May chides Tories over maternal health, refugee reform, HIV vaccine facility and crime agenda

Green Party leader Elizabeth May is unimpressed that the Conservative government has left the environment off the agenda for the G8 and G20 meetings coming up in June and has instead focused on a very narrow understanding of maternal and child health in the developing world.

“I think that some spin doctors over at Langevin thought ‘What would be a nice warm, fuzzy thing — like a blue sweater vest — to improve the Prime Minister’s ratings with the groups that don’t seem to warm to him, that would do well at the G8 and G20?'” May says. “And [they] thought maternal and child health…. They did this without thinking through the elements of any sensible agenda.”
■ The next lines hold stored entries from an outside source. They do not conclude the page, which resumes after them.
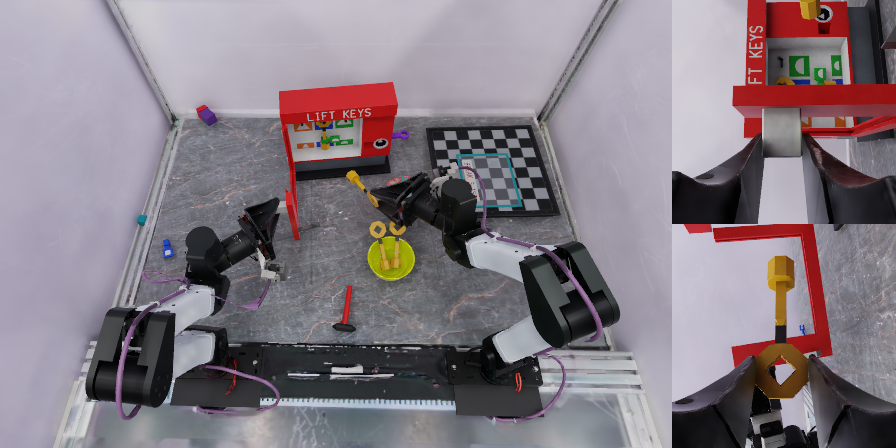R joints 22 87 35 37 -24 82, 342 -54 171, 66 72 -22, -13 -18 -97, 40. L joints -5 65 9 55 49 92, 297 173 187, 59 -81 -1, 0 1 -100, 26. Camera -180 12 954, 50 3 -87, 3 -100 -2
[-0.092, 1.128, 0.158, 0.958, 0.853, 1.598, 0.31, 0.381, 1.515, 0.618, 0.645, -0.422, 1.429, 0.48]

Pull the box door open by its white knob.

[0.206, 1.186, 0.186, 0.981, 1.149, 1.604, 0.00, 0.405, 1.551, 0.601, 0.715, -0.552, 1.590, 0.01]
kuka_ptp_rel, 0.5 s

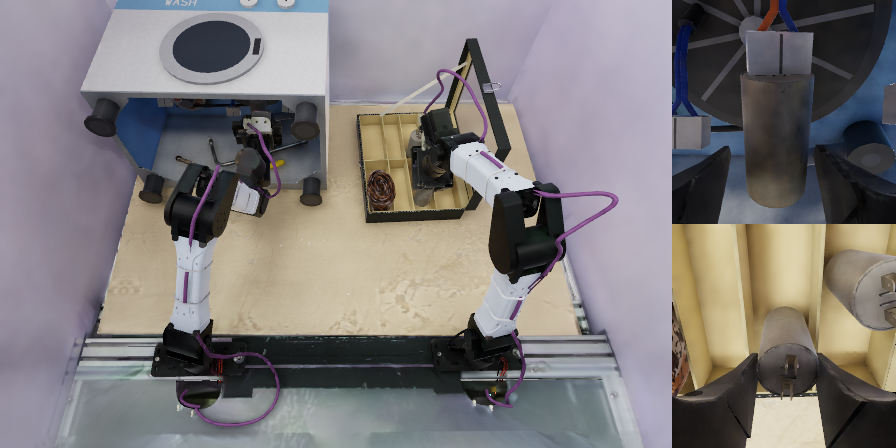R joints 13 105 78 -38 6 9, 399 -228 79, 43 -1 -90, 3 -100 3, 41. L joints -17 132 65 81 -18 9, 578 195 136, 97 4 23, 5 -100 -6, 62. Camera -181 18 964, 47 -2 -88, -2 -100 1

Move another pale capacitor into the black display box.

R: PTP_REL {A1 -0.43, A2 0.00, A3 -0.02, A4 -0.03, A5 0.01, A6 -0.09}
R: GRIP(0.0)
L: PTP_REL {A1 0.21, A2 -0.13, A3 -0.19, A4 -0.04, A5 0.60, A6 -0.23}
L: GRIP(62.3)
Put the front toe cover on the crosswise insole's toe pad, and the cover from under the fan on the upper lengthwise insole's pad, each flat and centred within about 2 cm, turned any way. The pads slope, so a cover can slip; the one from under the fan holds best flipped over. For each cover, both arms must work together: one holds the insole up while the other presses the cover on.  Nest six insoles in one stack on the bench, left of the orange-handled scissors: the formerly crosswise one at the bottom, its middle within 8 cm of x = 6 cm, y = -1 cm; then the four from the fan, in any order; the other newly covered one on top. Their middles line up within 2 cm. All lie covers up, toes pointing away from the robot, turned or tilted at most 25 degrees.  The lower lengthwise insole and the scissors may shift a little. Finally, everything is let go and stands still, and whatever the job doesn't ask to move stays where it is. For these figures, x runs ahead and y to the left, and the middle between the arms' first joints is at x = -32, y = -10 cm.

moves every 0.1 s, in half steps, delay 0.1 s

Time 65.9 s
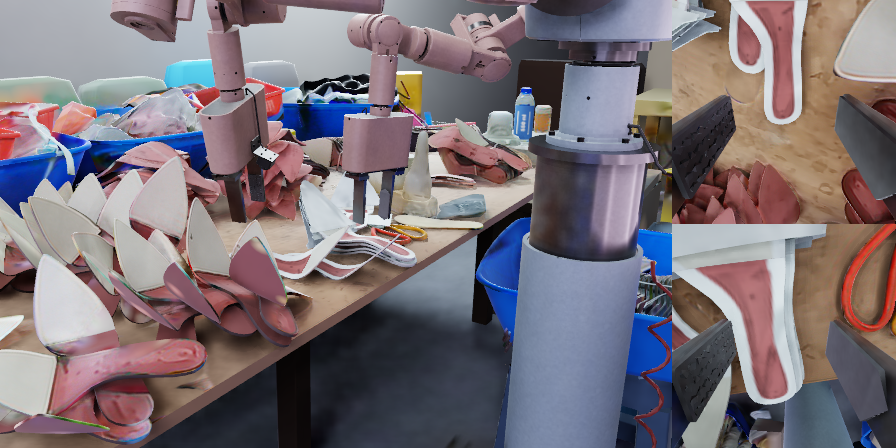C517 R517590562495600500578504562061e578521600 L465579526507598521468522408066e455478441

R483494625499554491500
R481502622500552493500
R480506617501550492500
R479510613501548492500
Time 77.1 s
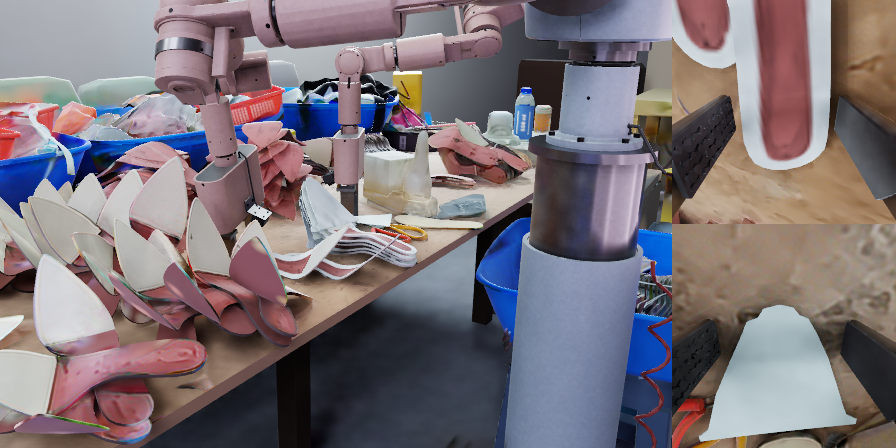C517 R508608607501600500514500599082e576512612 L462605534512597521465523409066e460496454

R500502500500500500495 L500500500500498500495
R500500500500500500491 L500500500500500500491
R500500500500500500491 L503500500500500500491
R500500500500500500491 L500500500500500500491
May says that the debate’s focus on maternal and child health, while discounting access to legal and safe abortions for women in the developing world, misses the primary health care realities for those women. She’s also worried that NGOs that provide this care and advice are losing their government funding. She points to funding cuts at Match International, International Planned Parenthood and various women’s groups.
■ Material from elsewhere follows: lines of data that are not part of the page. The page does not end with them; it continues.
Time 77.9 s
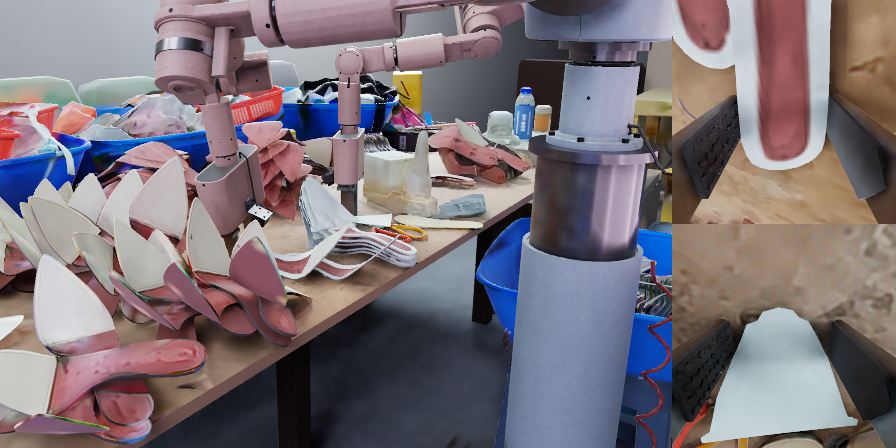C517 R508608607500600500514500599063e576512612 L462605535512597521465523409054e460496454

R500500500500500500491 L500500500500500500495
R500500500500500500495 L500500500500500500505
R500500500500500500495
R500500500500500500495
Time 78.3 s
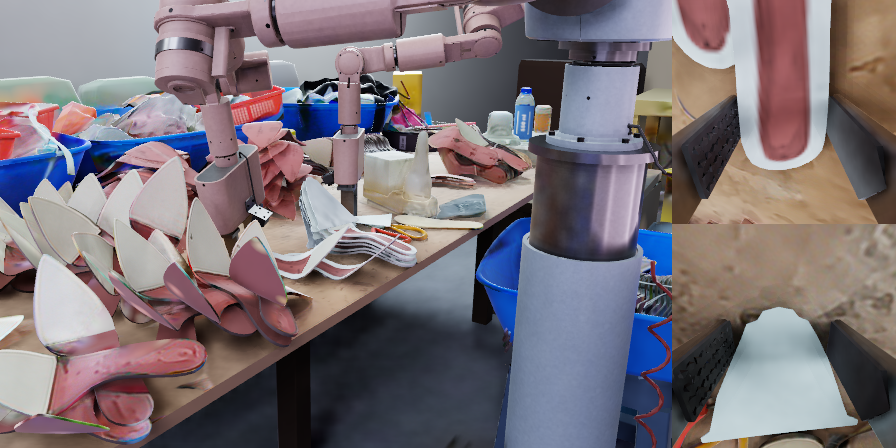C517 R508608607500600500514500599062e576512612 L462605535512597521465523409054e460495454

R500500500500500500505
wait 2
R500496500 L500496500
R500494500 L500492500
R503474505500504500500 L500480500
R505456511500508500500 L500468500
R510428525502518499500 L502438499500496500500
“So while Stephen Harper claims that he’s going forward to put maternal health and childcare on a top agenda item for Canada at the G8, we are cutting the funding to the Canadian NGOs that know how to deliver that assistance,” she says.

“These are very dark days for women or for any Canadian citizen who looks at our place in the world and wonders what are we saying to the rest of the world about what we care about.”
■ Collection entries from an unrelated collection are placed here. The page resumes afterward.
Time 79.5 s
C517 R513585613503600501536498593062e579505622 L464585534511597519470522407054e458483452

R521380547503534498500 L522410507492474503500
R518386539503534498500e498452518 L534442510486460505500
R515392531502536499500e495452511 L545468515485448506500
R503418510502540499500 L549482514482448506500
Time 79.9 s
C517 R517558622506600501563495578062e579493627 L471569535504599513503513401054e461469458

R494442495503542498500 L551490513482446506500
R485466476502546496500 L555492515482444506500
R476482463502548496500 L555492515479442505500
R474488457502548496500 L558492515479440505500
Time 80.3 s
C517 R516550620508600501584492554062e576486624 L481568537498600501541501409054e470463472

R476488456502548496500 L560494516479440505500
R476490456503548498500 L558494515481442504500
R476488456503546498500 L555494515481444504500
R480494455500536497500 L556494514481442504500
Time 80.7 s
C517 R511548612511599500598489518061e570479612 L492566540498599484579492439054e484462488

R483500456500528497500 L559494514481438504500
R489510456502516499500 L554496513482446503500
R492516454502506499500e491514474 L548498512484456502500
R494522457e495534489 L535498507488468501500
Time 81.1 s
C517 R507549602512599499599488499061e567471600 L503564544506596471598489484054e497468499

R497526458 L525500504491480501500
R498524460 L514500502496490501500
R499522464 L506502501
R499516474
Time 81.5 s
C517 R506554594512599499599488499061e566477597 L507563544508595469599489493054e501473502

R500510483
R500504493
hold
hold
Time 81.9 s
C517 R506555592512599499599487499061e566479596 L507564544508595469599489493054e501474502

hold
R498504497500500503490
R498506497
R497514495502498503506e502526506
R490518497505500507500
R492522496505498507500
May says that the discussion over abortion in this country is polarizing and difficult to have.

“I know from experience, because my comments on abortion have been in the past distorted beyond recognition,” says May. “To make it really clear, I think the best way of describing this issue is the one summed up by former president Bill Clinton, who said abortions must be safe, legal and rare.”

May is also critical of other aspects of the government’s agenda. On the topic of the costs of the government’s tough-on-crime legislation, May is unequivocal.

“It’s not tough on crime,” says May, adding that there are better ways of addressing the issue. “Those billions of dollars are much better spent on early childhood education, alleviating poverty, ensuring that there’s programs that keep kids busy and active — a whole range of things that the tough-on-crime agenda doesn’t even begin to touch.”

May also levels criticism at the government over the “safe country of origin” provisions in the refugee reform bill. Critics are concerned that the “safe country” proposal will limit the appeal process for queer refugee claimants.

“We don’t think that there is such a thing as a safe country of origin,” says May. “If you have a credible case — and your case has to be tested — of legitimate concern for prosecution, for persecution, for your own safety, no matter what your country of origin is, if you don’t feel you can return there safely, then that case needs to be heard.”

And finally, on the topic of the cancellation of the Canadian HIV Vaccine Initiative (CHVI) production facility in Winnipeg, May is calling for the funding to be restored and the facility built.

“The science indicates that it’s needed, and certainly those are people that have a good track record,” says May. “It’s also a way of maintaining and keeping some of the best minds in Canada when that kind of research and that kind of production facility is located in Winnipeg.”